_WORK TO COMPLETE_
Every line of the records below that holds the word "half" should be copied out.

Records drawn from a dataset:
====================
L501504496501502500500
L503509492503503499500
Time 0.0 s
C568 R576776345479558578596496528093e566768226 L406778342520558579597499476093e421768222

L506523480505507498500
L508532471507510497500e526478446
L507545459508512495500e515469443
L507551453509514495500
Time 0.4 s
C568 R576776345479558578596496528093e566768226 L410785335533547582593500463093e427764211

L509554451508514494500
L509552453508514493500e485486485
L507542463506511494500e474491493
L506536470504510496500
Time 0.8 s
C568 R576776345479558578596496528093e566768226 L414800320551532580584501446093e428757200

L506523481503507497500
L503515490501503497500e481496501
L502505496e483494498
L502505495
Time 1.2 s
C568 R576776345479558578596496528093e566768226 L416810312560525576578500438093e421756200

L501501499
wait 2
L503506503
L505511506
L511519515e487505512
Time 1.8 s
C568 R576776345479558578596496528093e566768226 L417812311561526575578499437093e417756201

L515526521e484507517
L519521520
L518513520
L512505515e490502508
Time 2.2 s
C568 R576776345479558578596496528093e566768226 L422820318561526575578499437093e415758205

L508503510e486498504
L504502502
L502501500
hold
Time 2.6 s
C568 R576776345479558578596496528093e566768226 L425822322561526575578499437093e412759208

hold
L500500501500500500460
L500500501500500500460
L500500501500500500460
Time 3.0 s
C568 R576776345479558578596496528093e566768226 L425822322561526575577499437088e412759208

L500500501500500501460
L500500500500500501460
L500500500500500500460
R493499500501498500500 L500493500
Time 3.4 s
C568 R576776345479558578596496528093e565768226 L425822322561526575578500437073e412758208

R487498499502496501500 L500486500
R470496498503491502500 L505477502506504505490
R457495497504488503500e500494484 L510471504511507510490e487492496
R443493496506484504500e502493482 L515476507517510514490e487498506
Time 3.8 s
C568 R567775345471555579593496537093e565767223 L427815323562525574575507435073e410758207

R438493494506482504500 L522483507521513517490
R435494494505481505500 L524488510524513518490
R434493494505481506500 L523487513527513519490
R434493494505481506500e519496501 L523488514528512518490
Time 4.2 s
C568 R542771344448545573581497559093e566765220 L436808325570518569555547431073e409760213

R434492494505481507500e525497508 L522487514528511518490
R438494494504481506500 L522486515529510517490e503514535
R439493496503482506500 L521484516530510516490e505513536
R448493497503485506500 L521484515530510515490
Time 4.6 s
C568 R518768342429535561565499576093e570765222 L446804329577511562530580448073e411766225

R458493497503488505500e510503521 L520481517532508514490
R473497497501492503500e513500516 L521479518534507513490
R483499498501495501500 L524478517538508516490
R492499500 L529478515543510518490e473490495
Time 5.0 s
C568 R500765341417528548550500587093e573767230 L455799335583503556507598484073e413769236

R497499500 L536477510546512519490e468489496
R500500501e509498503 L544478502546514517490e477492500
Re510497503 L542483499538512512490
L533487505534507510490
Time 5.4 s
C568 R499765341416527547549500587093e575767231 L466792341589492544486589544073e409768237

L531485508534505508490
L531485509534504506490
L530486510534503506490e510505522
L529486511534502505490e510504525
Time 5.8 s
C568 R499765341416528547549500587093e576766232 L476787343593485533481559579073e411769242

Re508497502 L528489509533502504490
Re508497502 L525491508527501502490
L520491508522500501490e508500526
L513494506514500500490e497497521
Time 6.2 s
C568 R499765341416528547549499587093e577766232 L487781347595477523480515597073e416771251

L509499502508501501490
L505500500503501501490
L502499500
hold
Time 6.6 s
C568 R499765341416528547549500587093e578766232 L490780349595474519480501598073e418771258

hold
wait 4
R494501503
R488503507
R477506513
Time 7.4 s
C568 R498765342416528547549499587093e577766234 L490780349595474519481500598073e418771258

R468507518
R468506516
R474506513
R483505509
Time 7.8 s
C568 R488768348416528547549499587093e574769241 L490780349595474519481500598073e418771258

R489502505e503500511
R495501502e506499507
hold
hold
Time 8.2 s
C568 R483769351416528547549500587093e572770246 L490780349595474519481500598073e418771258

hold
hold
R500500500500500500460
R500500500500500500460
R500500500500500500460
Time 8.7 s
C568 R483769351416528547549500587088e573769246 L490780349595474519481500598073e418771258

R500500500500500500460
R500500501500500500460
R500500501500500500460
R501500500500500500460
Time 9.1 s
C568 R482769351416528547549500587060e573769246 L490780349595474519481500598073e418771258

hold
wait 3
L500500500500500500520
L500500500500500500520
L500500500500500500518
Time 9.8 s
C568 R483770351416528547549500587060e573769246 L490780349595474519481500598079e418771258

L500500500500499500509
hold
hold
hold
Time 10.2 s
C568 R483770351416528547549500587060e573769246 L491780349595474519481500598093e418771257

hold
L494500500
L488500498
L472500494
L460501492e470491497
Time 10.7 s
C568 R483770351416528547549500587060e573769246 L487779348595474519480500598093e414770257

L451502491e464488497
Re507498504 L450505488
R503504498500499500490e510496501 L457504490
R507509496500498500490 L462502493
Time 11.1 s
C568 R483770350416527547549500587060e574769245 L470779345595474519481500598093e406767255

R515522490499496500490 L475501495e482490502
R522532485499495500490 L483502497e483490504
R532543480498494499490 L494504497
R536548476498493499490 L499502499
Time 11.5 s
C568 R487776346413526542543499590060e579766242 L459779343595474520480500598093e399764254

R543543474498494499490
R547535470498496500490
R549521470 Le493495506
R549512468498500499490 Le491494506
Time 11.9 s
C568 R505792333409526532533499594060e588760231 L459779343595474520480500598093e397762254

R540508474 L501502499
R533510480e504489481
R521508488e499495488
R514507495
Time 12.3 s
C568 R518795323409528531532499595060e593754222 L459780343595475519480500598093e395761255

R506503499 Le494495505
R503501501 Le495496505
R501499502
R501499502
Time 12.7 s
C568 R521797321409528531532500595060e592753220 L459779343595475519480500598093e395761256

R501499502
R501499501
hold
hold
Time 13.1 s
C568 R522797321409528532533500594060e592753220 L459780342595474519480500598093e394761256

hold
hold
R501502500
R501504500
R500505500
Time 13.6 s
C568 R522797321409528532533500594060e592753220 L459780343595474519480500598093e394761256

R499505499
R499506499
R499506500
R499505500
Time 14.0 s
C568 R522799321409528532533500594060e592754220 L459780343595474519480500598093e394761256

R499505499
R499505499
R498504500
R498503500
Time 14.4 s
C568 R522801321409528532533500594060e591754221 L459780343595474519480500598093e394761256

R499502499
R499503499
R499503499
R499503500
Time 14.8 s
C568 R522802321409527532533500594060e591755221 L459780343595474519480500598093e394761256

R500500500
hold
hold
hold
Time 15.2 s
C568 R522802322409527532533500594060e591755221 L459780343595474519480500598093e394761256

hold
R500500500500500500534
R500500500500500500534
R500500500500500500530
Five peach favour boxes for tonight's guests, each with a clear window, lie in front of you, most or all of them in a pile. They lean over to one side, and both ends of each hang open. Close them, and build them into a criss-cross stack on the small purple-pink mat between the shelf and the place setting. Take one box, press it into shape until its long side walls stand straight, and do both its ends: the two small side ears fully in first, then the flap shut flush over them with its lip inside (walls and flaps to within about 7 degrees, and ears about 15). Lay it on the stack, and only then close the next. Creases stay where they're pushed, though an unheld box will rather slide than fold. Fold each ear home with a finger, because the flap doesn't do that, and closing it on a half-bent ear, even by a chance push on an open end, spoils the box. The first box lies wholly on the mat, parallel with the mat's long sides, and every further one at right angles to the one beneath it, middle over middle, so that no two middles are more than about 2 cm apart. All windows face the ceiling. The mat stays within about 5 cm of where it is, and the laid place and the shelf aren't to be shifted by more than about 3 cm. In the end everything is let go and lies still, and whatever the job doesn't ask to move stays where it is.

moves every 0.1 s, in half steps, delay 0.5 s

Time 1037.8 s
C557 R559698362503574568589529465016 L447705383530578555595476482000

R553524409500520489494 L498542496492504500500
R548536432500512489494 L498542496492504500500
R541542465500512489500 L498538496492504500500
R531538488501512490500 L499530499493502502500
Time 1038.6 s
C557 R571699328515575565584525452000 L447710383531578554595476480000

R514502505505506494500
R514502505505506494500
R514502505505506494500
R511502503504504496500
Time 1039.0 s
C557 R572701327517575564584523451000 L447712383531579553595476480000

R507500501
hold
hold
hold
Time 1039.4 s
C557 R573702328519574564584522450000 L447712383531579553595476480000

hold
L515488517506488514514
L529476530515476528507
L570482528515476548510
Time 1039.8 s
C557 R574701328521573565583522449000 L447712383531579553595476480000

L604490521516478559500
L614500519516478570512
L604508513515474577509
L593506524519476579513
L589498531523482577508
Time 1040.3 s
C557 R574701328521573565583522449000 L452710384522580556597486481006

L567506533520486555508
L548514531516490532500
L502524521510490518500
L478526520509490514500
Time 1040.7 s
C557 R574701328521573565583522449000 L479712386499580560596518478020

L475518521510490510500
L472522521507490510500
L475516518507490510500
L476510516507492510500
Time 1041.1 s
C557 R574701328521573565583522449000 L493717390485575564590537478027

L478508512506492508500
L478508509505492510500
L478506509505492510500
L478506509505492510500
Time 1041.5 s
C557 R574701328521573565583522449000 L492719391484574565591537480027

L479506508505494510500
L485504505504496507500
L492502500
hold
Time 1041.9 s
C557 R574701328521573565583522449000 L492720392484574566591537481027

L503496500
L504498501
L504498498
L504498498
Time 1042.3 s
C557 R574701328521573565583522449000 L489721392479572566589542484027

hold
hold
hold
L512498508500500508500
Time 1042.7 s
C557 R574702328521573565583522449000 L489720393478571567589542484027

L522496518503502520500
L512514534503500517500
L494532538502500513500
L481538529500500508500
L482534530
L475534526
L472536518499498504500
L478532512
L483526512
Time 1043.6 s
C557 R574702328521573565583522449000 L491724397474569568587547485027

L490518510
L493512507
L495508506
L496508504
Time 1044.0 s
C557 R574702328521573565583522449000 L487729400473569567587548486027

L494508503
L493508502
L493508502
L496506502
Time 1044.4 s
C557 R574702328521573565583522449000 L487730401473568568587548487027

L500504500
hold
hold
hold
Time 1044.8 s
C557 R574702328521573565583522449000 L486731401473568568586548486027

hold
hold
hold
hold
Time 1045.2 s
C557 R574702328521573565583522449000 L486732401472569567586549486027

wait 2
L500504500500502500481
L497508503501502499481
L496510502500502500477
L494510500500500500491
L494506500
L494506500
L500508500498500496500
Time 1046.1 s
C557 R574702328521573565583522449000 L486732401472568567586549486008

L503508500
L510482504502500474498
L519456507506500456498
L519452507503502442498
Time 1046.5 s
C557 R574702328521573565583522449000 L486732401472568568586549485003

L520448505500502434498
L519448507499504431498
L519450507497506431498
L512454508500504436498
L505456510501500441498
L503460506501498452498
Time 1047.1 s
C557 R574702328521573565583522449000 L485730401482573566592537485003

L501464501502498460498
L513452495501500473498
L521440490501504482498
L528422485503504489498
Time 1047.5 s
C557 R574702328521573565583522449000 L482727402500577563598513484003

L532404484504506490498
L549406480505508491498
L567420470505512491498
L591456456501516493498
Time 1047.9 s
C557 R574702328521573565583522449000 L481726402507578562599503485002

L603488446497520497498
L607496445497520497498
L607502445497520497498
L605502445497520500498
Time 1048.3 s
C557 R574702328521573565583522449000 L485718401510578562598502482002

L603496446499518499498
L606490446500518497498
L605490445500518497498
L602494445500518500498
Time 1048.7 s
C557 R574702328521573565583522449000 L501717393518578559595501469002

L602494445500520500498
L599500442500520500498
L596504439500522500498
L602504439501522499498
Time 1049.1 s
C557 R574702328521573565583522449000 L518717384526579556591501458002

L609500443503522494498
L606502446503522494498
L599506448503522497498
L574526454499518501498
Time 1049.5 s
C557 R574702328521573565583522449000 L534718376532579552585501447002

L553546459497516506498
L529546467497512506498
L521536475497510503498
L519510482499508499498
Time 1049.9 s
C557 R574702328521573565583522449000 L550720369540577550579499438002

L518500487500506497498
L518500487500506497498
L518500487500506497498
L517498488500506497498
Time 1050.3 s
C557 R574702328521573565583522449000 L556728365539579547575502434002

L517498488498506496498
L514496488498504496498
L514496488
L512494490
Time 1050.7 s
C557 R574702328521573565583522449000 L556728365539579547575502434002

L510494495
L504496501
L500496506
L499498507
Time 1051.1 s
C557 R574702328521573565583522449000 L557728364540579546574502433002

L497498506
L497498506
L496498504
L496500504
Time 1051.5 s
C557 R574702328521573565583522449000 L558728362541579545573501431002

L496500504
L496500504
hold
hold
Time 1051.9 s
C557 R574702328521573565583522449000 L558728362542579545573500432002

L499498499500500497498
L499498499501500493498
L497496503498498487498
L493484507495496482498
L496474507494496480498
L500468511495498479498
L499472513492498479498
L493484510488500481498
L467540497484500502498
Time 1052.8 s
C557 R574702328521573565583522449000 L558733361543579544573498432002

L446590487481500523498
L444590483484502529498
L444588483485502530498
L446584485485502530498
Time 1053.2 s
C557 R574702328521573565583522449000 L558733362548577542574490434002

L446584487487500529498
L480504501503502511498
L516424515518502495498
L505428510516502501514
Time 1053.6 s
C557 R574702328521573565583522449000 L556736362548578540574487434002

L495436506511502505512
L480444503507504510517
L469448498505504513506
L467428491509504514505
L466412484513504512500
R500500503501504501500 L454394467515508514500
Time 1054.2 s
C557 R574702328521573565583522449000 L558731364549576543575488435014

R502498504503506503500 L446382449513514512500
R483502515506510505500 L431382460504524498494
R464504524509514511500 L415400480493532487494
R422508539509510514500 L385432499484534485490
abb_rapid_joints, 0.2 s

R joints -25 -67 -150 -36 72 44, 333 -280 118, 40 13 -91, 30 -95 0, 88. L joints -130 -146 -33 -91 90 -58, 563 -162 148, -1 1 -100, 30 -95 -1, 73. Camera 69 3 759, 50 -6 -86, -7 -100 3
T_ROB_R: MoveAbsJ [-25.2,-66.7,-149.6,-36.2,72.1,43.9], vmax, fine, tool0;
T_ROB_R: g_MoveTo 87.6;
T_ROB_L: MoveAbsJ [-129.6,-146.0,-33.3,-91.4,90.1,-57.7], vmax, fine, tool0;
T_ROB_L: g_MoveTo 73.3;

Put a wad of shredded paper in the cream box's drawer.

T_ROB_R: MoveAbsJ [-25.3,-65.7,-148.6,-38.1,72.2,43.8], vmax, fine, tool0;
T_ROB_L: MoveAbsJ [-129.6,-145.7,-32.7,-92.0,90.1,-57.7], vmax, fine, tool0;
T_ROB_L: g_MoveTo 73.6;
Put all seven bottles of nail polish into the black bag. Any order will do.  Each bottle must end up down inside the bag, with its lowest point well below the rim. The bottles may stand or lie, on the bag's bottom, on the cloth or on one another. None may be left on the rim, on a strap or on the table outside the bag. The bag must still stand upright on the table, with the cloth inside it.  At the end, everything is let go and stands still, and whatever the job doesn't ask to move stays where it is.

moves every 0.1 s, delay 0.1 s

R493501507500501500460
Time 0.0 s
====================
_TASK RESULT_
Five peach favour boxes for tonight's guests, each with a clear window, lie in front of you, most or all of them in a pile. They lean over to one side, and both ends of each hang open. Close them, and build them into a criss-cross stack on the small purple-pink mat between the shelf and the place setting. Take one box, press it into shape until its long side walls stand straight, and do both its ends: the two small side ears fully in first, then the flap shut flush over them with its lip inside (walls and flaps to within about 7 degrees, and ears about 15). Lay it on the stack, and only then close the next. Creases stay where they're pushed, though an unheld box will rather slide than fold. Fold each ear home with a finger, because the flap doesn't do that, and closing it on a half-bent ear, even by a chance push on an open end, spoils the box. The first box lies wholly on the mat, parallel with the mat's long sides, and every further one at right angles to the one beneath it, middle over middle, so that no two middles are more than about 2 cm apart. All windows face the ceiling. The mat stays within about 5 cm of where it is, and the laid place and the shelf aren't to be shifted by more than about 3 cm. In the end everything is let go and lies still, and whatever the job doesn't ask to move stays where it is.
moves every 0.1 s, in half steps, delay 0.5 s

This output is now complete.